Our client is a leading player in the Financial and Insurance Services space (UK and worldwide).
- Lack of security testing resources and processes.
- Testing was carried out by the developers.
- Project had a well-detailed specification.
- Structured and formalized the security testing process.
- Created detailed security testing strategy and test plan.
- Created and maintained security testing test cases and check lists.
- Designed the architecture of the security test framework from scratch.
- Updated the Jira workflow.
- Integrated short team meetings to be sure all the team are on the same page.

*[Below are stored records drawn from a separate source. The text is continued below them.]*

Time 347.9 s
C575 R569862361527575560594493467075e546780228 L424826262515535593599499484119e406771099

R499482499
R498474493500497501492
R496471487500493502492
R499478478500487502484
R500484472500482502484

The client was in the process of building a secure online insurance service application. They contacted us for performing security testing across the various components of their services. The nature of the engagement was to conduct a multitier architecture web application security assessment that included:
- AWS Cloud
- Amazon (AZ) Connect
- Salesforce Marketing Cloud
- Accenture Insight Platform
- Amazon Redshift
The information security experts from Vihat Technologies’ security testing team used a unique in-house developed methodology and an application driven framework, and completed the Web Application Security Assessment and Penetration Testing against all the various components and reported multiple critical vulnerabilities.
Key highlights of the security assessment are outlined below:
- Attack surface mapping of the entire application with every detail of the URLs, parameters, components and IPs that are being used in the application.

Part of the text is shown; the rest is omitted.